2.)an electron is moving at 2x10^5 m/s through a uniform magnetic field of 1.4x10^-3 T.what is the magnitude of magnetic force if the velocity of the electron and the field make an angle of 45 degree.

To calculate the magnitude of the force experienced by a charged particle moving through a magnetic field, you can use the equation:

F = q * v * B * sin(theta)

Where:
F is the magnitude of the force
q is the charge of the particle (proton or electron)
v is the magnitude of the velocity of the particle
B is the magnitude of the magnetic field strength
theta is the angle between the velocity vector and the magnetic field vector

For the first question:

Given:
q (charge of a proton) = +1.6 x 10^-19 C
v (velocity of the proton) = 3 km/s = 3 x 10^3 m/s
B (magnetic field strength) = 0.05 T

Since the proton has a positive charge, the force experienced will be in a direction perpendicular to both the velocity and the magnetic field.
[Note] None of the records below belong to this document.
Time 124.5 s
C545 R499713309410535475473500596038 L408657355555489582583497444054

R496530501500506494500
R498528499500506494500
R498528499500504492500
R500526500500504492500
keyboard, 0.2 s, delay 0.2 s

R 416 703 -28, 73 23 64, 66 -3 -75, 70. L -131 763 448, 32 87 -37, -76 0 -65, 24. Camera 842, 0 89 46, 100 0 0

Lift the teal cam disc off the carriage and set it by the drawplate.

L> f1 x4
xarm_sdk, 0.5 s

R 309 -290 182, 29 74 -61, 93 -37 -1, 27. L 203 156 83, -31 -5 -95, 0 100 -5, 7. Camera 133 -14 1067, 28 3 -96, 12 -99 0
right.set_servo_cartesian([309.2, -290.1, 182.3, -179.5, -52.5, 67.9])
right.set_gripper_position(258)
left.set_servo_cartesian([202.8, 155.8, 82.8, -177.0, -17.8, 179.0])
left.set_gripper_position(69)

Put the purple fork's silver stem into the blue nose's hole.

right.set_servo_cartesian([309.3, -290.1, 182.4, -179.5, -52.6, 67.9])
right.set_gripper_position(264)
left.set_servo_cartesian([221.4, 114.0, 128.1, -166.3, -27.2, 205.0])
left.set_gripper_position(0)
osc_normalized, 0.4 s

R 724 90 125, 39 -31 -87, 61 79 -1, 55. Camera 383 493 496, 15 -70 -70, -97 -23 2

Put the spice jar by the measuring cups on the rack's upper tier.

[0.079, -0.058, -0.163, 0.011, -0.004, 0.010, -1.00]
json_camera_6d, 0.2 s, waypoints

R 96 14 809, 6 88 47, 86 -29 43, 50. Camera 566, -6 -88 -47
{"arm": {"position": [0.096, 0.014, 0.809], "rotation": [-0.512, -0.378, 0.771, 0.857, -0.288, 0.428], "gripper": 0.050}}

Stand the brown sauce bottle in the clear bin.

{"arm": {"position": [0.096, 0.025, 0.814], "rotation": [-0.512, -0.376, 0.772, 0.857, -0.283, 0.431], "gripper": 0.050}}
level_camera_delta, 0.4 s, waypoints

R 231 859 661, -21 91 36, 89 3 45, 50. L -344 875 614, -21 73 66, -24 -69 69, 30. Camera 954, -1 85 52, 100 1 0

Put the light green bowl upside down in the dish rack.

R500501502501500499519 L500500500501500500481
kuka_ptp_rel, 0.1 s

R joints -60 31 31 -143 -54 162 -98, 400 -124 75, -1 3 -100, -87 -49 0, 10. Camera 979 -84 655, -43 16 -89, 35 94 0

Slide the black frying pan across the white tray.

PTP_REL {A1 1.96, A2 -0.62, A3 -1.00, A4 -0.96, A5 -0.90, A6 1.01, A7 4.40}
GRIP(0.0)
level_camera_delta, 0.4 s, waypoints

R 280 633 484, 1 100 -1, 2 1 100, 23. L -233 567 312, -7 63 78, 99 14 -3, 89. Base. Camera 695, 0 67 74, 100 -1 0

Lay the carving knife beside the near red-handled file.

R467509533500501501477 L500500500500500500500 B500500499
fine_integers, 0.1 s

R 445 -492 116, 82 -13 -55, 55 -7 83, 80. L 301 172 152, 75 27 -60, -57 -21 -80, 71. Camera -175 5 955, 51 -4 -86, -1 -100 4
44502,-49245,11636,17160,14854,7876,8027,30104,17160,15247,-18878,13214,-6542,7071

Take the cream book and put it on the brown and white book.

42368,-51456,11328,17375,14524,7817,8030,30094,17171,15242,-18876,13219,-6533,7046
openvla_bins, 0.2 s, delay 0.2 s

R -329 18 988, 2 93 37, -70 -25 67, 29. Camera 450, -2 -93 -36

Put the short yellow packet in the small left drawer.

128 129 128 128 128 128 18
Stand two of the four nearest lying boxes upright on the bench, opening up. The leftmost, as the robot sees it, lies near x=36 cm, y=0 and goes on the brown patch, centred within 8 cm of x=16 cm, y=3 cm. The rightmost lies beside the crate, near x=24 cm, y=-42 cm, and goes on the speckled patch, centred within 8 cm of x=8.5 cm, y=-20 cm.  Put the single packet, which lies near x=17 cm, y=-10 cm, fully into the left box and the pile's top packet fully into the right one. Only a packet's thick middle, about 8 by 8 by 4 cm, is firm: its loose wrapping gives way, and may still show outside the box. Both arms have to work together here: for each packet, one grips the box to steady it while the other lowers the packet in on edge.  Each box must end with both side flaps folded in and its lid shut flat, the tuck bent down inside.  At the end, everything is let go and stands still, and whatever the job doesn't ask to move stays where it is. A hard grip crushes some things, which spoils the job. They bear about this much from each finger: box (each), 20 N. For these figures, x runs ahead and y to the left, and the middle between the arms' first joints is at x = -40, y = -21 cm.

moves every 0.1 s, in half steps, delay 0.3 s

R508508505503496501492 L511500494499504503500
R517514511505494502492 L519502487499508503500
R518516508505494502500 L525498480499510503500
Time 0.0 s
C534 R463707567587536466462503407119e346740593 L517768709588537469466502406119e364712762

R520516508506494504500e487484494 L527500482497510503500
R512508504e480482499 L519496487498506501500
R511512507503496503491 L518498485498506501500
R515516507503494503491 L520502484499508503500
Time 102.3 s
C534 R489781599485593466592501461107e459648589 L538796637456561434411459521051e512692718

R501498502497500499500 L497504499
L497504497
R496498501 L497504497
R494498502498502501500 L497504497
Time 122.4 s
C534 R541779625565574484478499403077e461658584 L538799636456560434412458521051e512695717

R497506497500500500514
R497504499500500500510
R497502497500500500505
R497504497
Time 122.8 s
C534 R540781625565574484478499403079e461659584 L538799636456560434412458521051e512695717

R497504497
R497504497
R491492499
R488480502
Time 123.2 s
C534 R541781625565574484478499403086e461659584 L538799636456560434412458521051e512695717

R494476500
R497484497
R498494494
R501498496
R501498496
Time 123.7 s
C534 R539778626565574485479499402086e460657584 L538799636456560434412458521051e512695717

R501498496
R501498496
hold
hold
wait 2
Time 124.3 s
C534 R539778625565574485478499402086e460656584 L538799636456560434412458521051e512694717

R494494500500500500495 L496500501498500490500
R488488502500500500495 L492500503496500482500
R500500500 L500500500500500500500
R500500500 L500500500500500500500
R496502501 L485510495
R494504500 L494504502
Using the equation, we can calculate the magnitude of the force:

F = (1.6 x 10^-19 C) * (3 x 10^3 m/s) * (0.05 T) * sin(90°)

sin(90°) = 1, as the velocity and the magnetic field are perpendicular.

F = (1.6 x 10^-19 C) * (3 x 10^3 m/s) * (0.05 T) * 1

F = 2.4 x 10^-16 N

Therefore, the magnitude of the force experienced by the proton is 2.4 x 10^-16 Newtons.

For the second question:

Given:
q (charge of an electron) = -1.6 x 10^-19 C
v (velocity of the electron) = 2 x 10^5 m/s
B (magnetic field strength) = 1.4 x 10^-3 T
theta (angle between velocity and magnetic field) = 45°

Since the electron has a negative charge, the force experienced will be in a direction opposite to the velocity vector direction.

Using the equation, we can calculate the magnitude of the force:

F = (-1.6 x 10^-19 C) * (2 x 10^5 m/s) * (1.4 x 10^-3 T) * sin(45°)

sin(45°) = √2 / 2

F = (-1.6 x 10^-19 C) * (2 x 10^5 m/s) * (1.4 x 10^-3 T) * (√2 / 2)

F ≈ -2.518 x 10^-14 N

Since the force is negative, it indicates that the force is in the opposite direction of the velocity vector.

Therefore, the magnitude of the force experienced by the electron is approximately 2.518 x 10^-14 Newtons.